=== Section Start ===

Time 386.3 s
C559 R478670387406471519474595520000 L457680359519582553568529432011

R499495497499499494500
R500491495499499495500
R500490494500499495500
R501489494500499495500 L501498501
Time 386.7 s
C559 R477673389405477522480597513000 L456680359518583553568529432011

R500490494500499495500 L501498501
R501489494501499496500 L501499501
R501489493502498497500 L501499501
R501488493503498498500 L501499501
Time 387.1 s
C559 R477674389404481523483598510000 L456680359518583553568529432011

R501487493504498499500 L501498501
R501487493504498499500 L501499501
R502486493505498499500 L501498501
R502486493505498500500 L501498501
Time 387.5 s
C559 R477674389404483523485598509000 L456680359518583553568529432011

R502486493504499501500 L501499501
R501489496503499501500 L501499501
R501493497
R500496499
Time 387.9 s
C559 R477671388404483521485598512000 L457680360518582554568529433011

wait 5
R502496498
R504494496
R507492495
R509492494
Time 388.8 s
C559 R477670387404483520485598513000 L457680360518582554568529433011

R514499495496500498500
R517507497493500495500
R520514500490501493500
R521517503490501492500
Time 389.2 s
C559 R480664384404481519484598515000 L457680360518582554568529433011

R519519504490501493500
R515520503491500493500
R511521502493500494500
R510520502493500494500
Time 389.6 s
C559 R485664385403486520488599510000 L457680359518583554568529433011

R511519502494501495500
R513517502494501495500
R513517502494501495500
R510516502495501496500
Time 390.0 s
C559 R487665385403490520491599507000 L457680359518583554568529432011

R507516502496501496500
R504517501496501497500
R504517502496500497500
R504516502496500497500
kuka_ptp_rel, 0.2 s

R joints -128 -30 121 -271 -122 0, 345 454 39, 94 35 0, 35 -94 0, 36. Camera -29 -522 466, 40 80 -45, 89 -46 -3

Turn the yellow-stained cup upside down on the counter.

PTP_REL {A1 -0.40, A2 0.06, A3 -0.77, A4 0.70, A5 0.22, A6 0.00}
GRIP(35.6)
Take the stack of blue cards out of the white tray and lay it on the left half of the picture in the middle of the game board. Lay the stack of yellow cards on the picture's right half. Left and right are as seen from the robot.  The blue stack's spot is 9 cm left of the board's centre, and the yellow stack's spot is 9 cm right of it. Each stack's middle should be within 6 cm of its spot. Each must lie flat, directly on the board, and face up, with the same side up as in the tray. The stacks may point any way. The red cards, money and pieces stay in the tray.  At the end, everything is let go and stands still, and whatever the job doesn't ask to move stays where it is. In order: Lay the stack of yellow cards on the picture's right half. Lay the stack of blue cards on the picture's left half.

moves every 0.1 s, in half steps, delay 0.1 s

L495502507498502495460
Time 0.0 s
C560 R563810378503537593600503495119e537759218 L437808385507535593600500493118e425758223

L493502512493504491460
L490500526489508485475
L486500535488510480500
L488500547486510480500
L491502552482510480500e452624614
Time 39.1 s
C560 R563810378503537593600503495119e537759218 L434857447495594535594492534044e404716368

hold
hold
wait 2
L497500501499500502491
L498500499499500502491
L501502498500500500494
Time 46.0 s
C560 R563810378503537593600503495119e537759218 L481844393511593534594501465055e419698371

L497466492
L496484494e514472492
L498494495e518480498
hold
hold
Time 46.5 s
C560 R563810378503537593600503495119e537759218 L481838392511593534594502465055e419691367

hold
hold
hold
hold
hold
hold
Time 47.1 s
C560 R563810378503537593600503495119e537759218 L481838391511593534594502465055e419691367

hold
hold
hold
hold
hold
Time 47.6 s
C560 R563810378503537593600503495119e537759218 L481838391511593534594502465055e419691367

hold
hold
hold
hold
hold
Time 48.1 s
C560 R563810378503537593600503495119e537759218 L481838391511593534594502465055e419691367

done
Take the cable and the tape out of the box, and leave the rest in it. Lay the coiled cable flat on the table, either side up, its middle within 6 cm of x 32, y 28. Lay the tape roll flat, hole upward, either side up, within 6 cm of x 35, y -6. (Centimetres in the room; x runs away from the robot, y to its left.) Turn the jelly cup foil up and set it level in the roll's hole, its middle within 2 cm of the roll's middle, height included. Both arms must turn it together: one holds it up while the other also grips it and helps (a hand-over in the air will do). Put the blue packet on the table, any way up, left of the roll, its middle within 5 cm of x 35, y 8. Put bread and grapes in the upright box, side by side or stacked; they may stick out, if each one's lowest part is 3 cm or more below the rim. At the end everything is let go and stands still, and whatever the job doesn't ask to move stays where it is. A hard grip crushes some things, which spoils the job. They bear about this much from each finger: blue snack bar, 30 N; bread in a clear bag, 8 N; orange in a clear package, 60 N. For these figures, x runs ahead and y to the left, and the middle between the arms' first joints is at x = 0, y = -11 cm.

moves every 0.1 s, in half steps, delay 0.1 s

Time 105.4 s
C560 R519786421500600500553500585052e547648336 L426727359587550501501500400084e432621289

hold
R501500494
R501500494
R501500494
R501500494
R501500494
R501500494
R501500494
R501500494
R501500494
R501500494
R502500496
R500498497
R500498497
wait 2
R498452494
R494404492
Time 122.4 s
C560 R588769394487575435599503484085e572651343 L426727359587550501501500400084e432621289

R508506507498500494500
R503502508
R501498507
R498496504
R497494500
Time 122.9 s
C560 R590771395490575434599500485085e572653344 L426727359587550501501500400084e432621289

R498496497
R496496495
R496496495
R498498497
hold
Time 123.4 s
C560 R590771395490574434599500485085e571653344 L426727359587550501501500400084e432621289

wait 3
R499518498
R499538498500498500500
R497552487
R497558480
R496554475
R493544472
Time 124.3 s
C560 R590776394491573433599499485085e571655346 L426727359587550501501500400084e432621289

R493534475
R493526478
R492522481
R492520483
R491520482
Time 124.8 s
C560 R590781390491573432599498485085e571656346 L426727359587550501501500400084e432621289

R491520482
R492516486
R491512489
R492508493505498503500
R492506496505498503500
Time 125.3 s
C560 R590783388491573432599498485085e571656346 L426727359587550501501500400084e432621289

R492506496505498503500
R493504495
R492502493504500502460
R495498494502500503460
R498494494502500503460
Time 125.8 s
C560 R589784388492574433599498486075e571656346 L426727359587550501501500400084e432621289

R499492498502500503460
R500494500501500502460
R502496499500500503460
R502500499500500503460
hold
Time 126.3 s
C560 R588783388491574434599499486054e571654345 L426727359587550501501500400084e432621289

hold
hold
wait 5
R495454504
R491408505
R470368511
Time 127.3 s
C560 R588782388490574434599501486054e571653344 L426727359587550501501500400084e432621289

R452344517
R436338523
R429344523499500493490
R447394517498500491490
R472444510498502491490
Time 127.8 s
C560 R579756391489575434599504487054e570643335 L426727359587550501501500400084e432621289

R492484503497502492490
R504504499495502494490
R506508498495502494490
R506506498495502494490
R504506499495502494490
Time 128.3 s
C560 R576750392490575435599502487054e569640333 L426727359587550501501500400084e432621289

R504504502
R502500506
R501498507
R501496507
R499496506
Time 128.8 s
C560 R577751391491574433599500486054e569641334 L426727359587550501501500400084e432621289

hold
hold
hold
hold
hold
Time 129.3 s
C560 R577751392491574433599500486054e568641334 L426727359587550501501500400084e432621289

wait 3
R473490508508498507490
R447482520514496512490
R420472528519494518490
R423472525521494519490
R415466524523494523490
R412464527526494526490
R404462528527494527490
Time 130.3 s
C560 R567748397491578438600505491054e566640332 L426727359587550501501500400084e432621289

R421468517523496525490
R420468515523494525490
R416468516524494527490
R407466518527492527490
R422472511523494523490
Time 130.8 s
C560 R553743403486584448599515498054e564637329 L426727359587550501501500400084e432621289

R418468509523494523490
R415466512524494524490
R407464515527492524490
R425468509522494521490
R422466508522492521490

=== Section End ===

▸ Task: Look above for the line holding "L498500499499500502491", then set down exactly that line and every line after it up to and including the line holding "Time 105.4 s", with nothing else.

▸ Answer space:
L498500499499500502491
L501502498500500500494
Time 46.0 s
C560 R563810378503537593600503495119e537759218 L481844393511593534594501465055e419698371

L497466492
L496484494e514472492
L498494495e518480498
hold
hold
Time 46.5 s
C560 R563810378503537593600503495119e537759218 L481838392511593534594502465055e419691367

hold
hold
hold
hold
hold
hold
Time 47.1 s
C560 R563810378503537593600503495119e537759218 L481838391511593534594502465055e419691367

hold
hold
hold
hold
hold
Time 47.6 s
C560 R563810378503537593600503495119e537759218 L481838391511593534594502465055e419691367

hold
hold
hold
hold
hold
Time 48.1 s
C560 R563810378503537593600503495119e537759218 L481838391511593534594502465055e419691367

done
Take the cable and the tape out of the box, and leave the rest in it. Lay the coiled cable flat on the table, either side up, its middle within 6 cm of x 32, y 28. Lay the tape roll flat, hole upward, either side up, within 6 cm of x 35, y -6. (Centimetres in the room; x runs away from the robot, y to its left.) Turn the jelly cup foil up and set it level in the roll's hole, its middle within 2 cm of the roll's middle, height included. Both arms must turn it together: one holds it up while the other also grips it and helps (a hand-over in the air will do). Put the blue packet on the table, any way up, left of the roll, its middle within 5 cm of x 35, y 8. Put bread and grapes in the upright box, side by side or stacked; they may stick out, if each one's lowest part is 3 cm or more below the rim. At the end everything is let go and stands still, and whatever the job doesn't ask to move stays where it is. A hard grip crushes some things, which spoils the job. They bear about this much from each finger: blue snack bar, 30 N; bread in a clear bag, 8 N; orange in a clear package, 60 N. For these figures, x runs ahead and y to the left, and the middle between the arms' first joints is at x = 0, y = -11 cm.

moves every 0.1 s, in half steps, delay 0.1 s

Time 105.4 s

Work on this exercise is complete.